In short, this book is an important source of reference for anyone interested in the cultural history of cocaine in the nineteenth century. It is rigorous in its examination of sources, including periodical and medical literature.
Monika Smialkowska, Shakespeare’s Tercentenary: Staging Nations and Performing Identities in 1916. (Cambridge University Press, 2024).
Institutional affiliation: University of Northumbria
Smialkowska is to be commended on their depth and breadth of scholarship; this is an innovative study, examining the ‘global celebrations/commemorations’ of Shakespeare’s Tercentenary in 1916, with a particular focus on Germany, Britian and her allies and America, including American racial and ethnic minorities, investigating “the socio-political implications of commemorating Shakespeare in that momentous year” (3). This is a significant thesis, which has application beyond scholarship in Shakespeare, as it raises issues surrounding a writer’s cultural capital, the use of cultural heritage, appropriations and reappropriations and collective memory as a social construct. By examining Shakespearean commemoration, Smialkowska illustrates how Shakespeare was deployed as a way of engaging with current affairs and “has been adapted to serve an astonishing range of purposes, sometimes diametrically opposed to one another” (289). The thesis is grounded in precision and research, illuminating wider historical and cultural contexts, which will undoubtedly be of interest to those outside of literary studies.

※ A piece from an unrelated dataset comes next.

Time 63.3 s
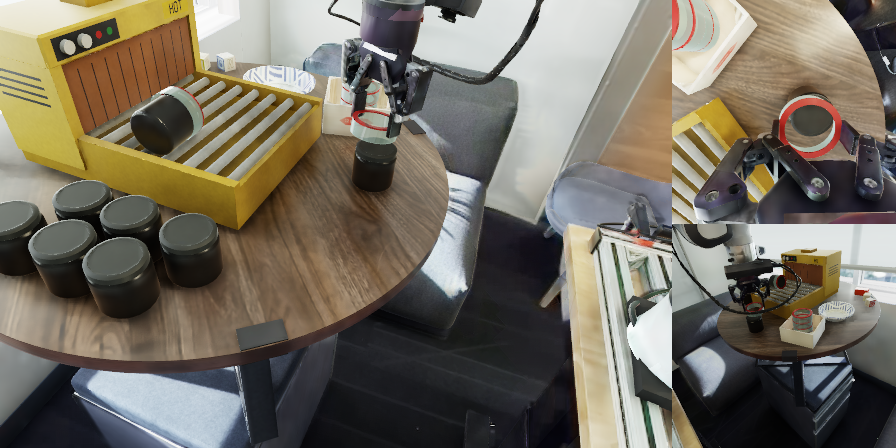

In short, this is a very authoritative and useful volume – something that literary scholars considering references to Shakespeare in early 20thc literature are likely to consult. The research is rigorous, and the book is well presented with a coherent argument that resituates our understanding of commemorations of Shakespeare – across a range of diverse communities and settings. As a historical account, it is fascinating and of interest to the wider discipline.
Harriet Soper, The Life Course in Old English Poetry (Cambridge University Press, 2024).

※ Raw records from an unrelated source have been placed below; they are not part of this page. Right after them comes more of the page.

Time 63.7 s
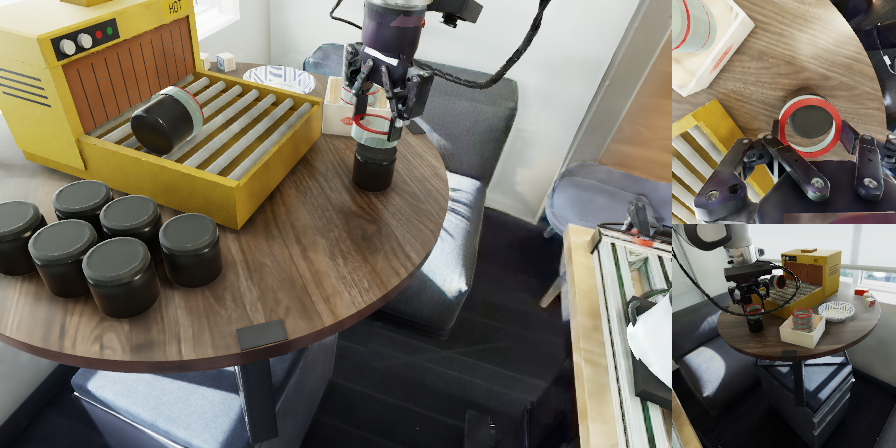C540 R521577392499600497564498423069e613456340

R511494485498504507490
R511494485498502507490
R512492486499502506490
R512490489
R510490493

Institutional affiliation: University of Bristol
This is an excellent book which shows how Old English Poetry directs the gaze to the fluid and contingent nature of the life course. While concerned with the formal and rhetorical qualities of old English verse, it focusses on points of transition and transformation across the life course. Grounded in the Old English canon, it moves deftly across areas of social and cultural history and draws intelligently on appropriate theory along the way. Indeed, in its application of contemporary theoretical frameworks (e.g. sociological notions of the life course; trauma studies) to Old English verse, the monograph is entirely original.
As the first book-length study of the whole of the life course in Old English verse, it will certainly be significant to specialists, though its reach is very likely to be more extensive given its literary-critical approach and theoretical concerns. In terms of rigour, it builds on previous scholarship, producing new readings through analysis of intertexts/parallel texts, bringing to bear new frames of reference to the considerable corpus of works analysed. The author communicates with ease and authority, and many of her interpretations of subtle and complicated literary texts are compelling. The main text is followed by extensive notes and a large bibliography of primary and secondary sources.
In short, this excellent book, written in a scholarly yet accessible manner, is at once full of learning and a pleasure to read.